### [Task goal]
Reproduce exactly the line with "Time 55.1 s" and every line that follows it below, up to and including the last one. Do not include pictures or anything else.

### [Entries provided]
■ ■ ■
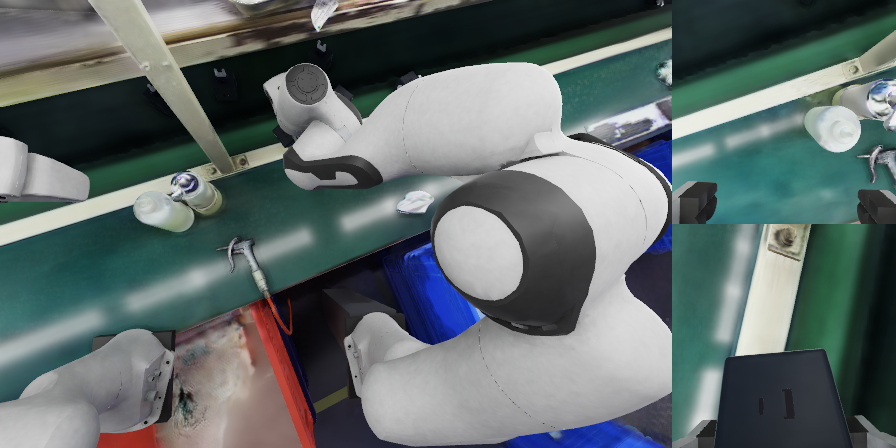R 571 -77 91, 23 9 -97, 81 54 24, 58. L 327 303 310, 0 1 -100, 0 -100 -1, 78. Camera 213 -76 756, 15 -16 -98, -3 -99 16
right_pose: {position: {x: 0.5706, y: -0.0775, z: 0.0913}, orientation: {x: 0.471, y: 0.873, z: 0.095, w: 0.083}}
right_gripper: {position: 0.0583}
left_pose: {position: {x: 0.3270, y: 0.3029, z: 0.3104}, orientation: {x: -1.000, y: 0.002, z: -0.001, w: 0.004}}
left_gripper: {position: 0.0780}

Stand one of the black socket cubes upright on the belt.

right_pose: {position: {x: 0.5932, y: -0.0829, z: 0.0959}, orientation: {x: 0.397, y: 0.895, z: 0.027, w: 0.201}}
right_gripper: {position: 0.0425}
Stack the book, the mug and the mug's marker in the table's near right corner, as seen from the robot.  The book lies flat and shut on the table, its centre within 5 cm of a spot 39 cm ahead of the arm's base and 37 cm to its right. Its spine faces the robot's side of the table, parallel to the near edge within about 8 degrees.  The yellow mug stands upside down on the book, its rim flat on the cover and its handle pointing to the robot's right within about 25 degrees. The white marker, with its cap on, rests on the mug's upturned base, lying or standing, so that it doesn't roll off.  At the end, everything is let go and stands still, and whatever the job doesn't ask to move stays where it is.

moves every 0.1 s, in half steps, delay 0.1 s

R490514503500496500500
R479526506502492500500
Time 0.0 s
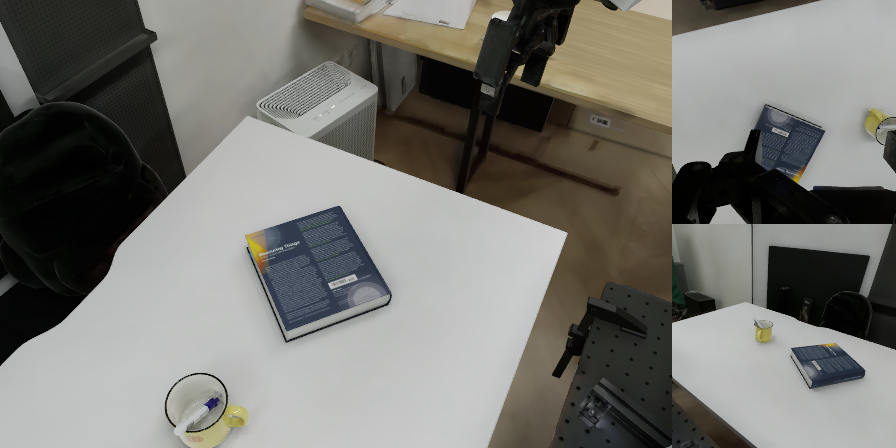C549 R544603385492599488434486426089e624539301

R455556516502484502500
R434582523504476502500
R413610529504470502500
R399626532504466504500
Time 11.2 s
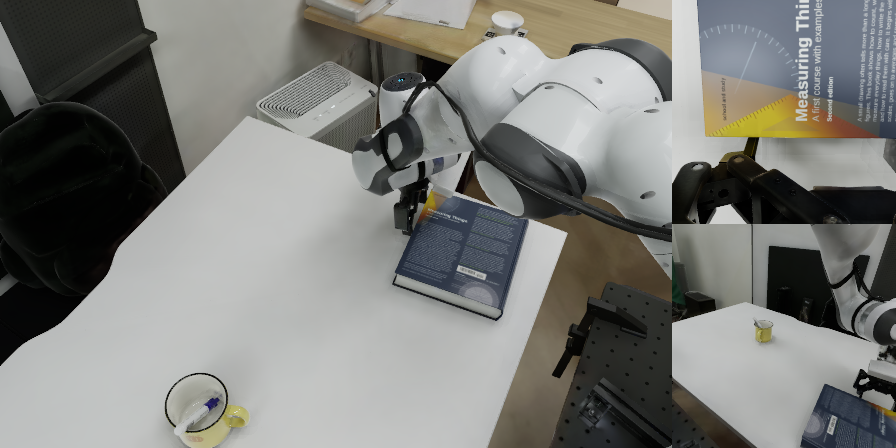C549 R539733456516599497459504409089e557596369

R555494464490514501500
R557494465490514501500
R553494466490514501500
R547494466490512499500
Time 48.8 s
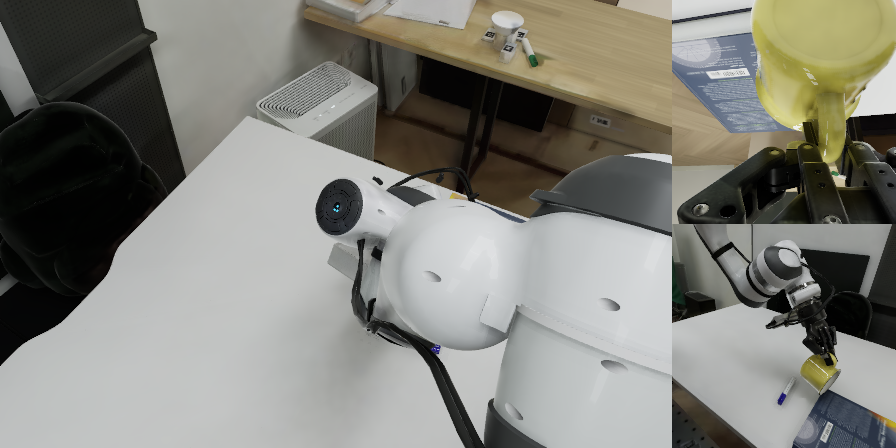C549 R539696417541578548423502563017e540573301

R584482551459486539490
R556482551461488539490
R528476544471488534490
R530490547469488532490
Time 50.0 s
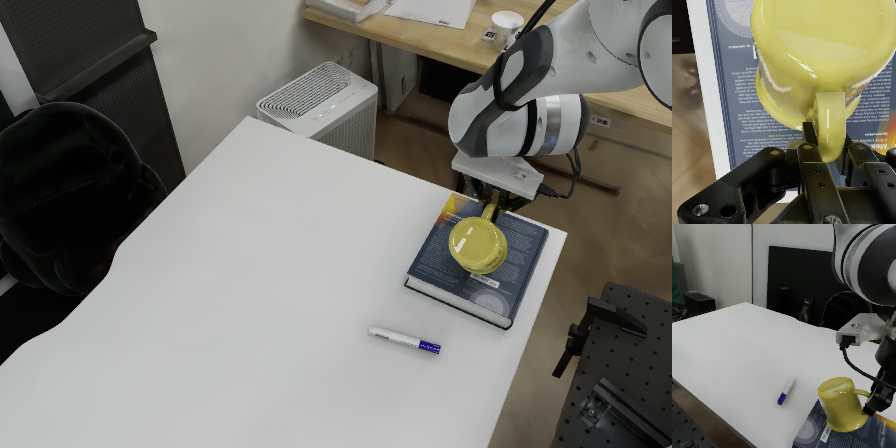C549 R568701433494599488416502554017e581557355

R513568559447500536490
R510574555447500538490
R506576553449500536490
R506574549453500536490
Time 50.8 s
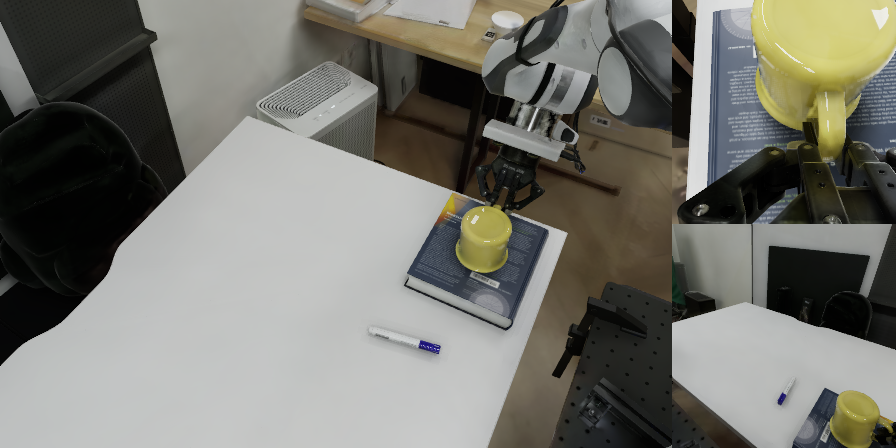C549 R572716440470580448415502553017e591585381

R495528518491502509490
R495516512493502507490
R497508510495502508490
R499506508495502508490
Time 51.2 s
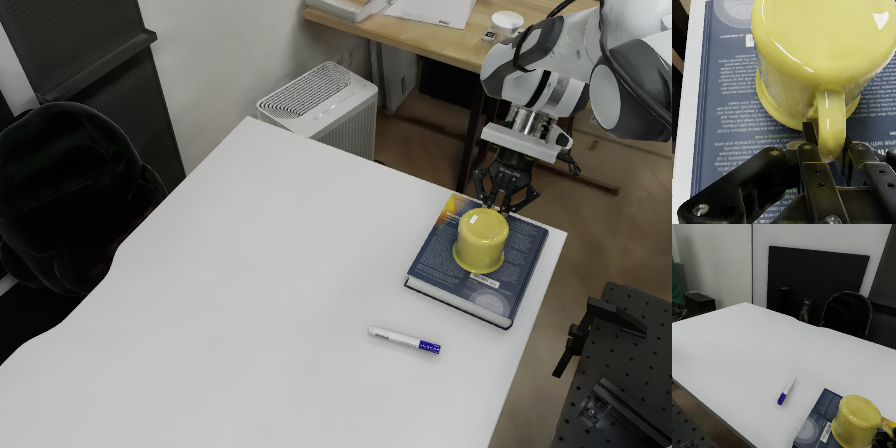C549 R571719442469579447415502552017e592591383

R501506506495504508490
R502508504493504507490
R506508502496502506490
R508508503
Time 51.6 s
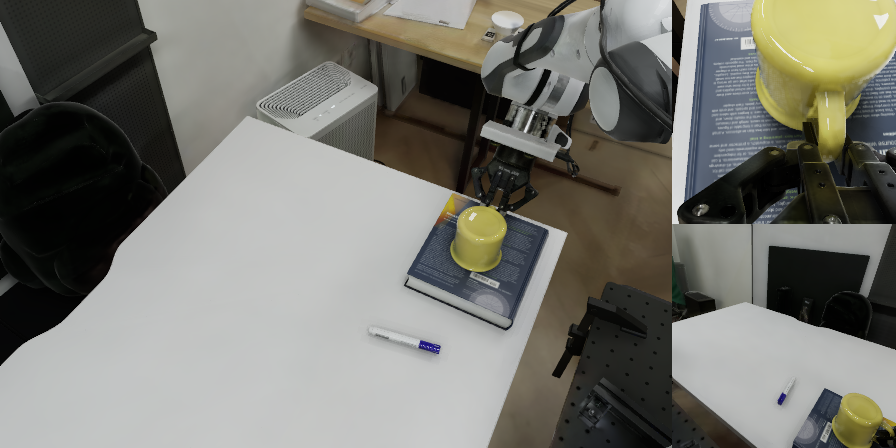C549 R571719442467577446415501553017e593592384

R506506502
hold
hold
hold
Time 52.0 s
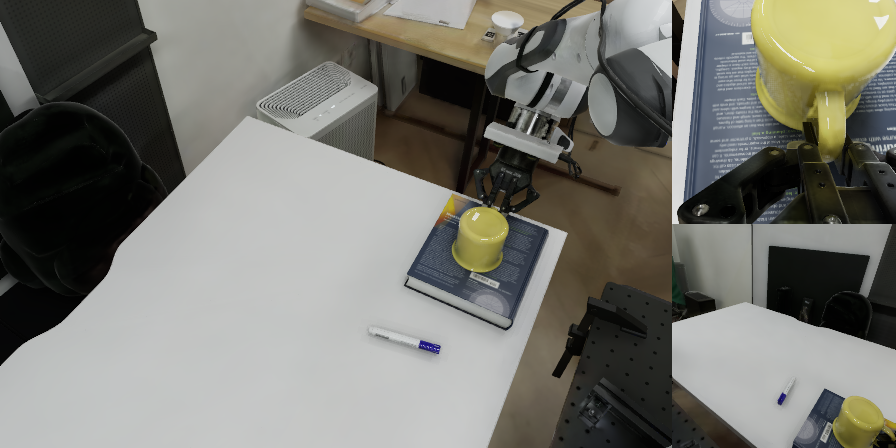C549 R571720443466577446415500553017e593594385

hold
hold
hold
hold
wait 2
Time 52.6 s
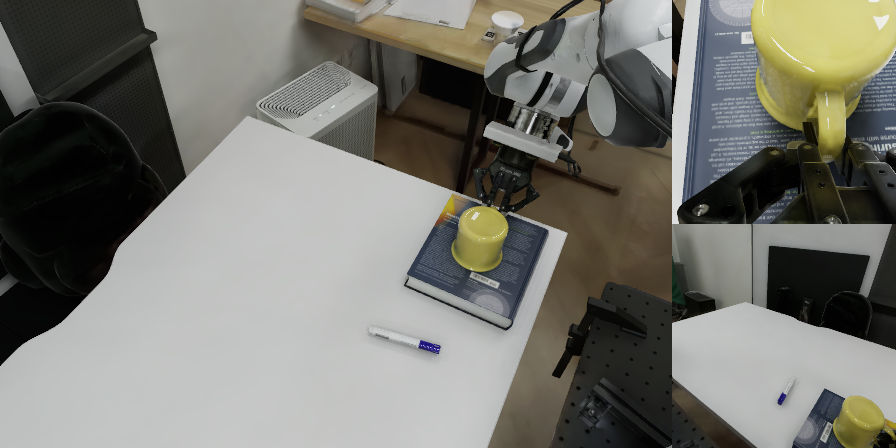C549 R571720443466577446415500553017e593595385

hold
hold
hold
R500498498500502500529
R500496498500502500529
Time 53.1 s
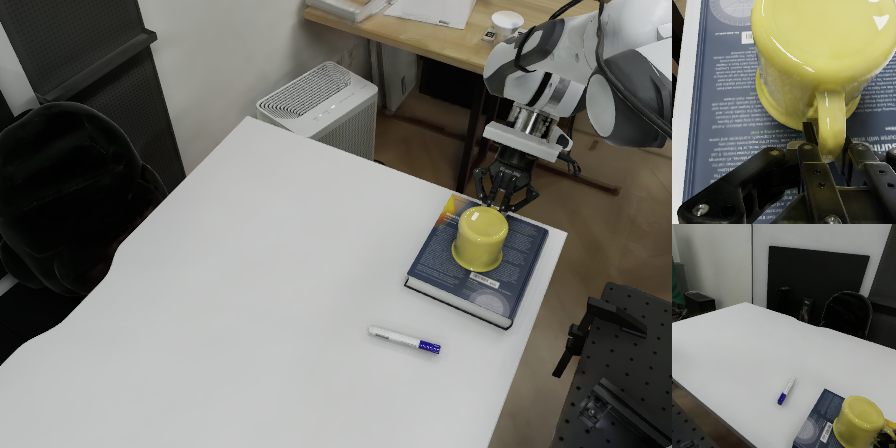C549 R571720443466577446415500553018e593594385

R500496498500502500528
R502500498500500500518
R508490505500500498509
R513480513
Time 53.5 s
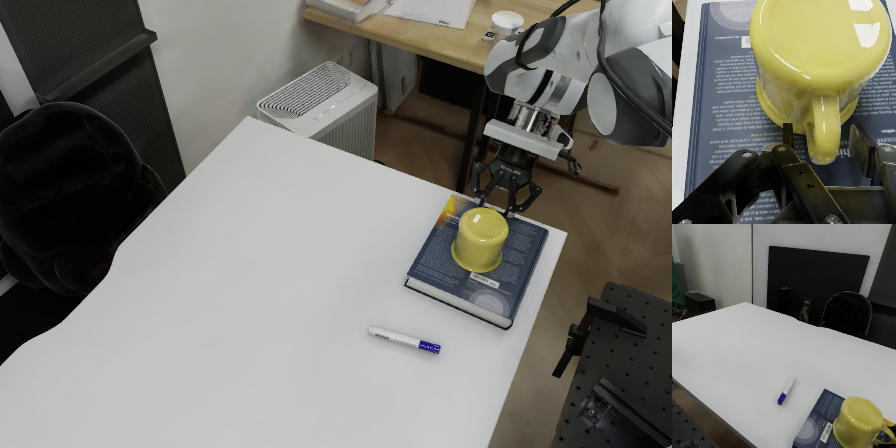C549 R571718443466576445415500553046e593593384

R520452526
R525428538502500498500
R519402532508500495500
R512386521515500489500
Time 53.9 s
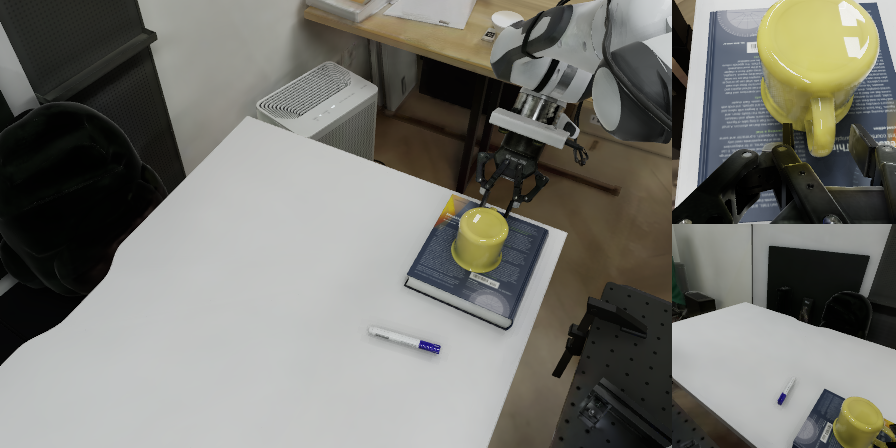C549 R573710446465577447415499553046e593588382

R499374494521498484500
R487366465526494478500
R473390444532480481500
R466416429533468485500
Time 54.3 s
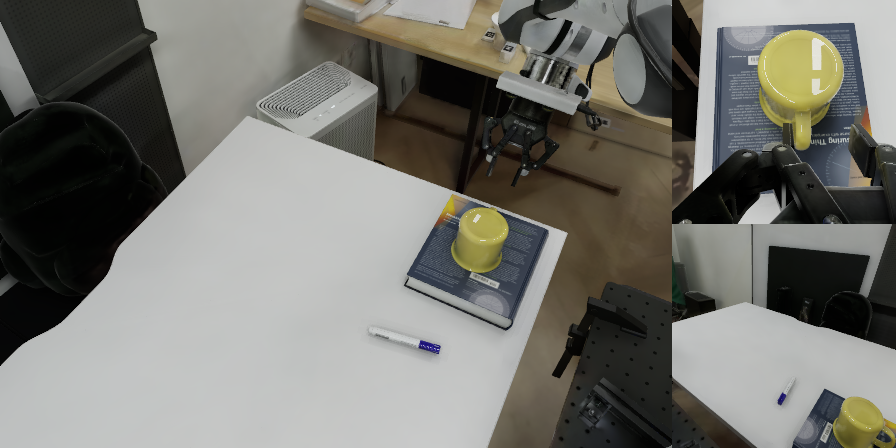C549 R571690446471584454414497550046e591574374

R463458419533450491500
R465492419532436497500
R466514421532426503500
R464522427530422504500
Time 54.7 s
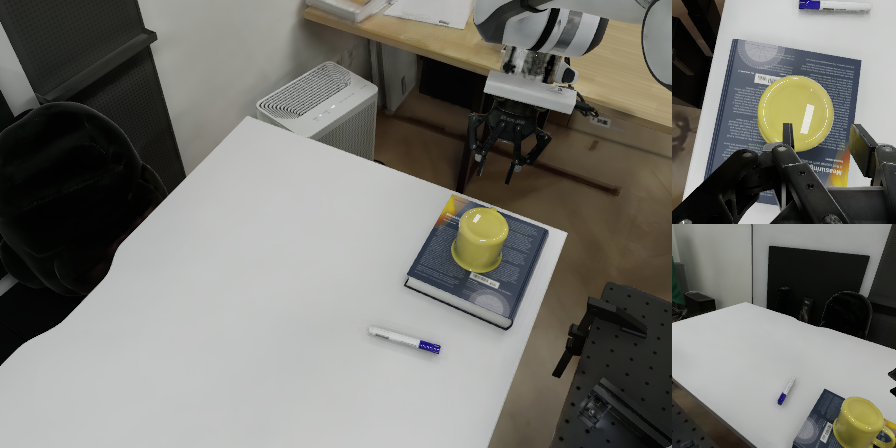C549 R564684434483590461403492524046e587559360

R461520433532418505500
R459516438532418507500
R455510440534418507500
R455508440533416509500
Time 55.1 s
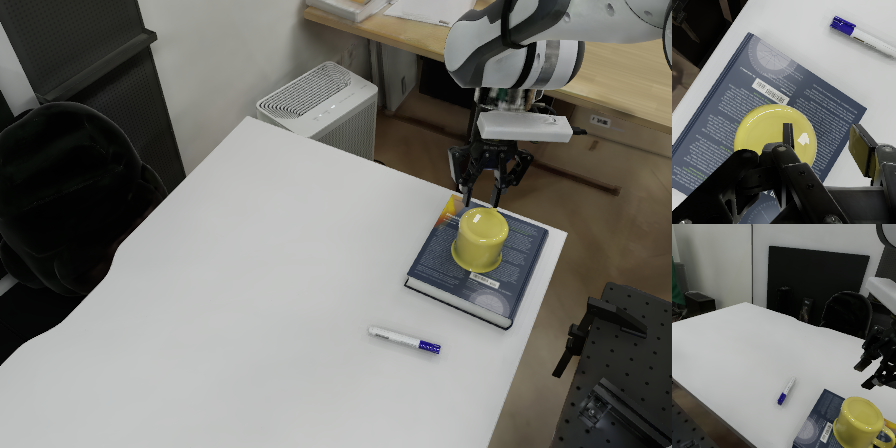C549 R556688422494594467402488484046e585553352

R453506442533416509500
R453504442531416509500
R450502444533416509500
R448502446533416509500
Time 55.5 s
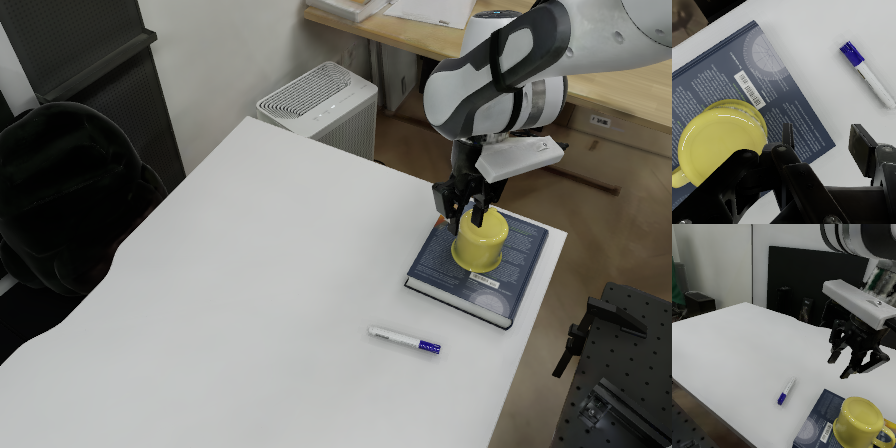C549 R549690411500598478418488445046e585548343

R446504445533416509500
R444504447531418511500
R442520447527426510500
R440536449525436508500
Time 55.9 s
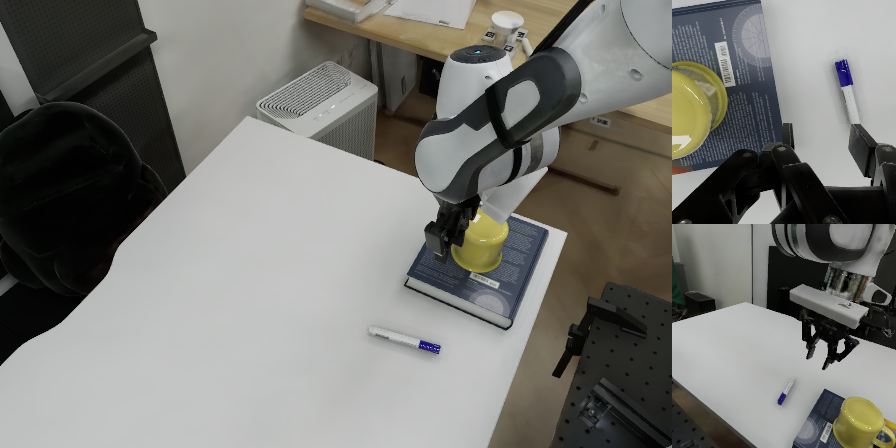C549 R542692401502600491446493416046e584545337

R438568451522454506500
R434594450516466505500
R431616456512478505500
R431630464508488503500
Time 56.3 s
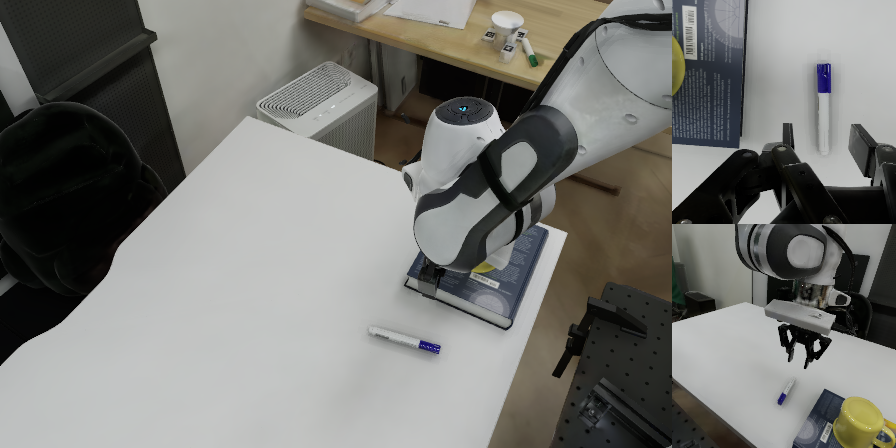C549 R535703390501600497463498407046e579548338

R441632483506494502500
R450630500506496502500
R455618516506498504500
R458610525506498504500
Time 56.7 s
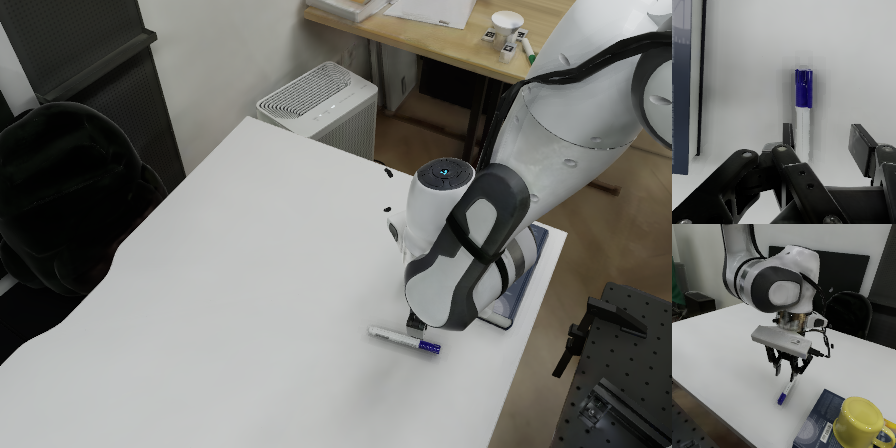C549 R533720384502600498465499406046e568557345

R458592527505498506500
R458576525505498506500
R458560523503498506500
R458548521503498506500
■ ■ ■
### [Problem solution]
Time 55.1 s
C549 R556688422494594467402488484046e585553352

R453506442533416509500
R453504442531416509500
R450502444533416509500
R448502446533416509500
Time 55.5 s
C549 R549690411500598478418488445046e585548343

R446504445533416509500
R444504447531418511500
R442520447527426510500
R440536449525436508500
Time 55.9 s
C549 R542692401502600491446493416046e584545337

R438568451522454506500
R434594450516466505500
R431616456512478505500
R431630464508488503500
Time 56.3 s
C549 R535703390501600497463498407046e579548338

R441632483506494502500
R450630500506496502500
R455618516506498504500
R458610525506498504500
Time 56.7 s
C549 R533720384502600498465499406046e568557345

R458592527505498506500
R458576525505498506500
R458560523503498506500
R458548521503498506500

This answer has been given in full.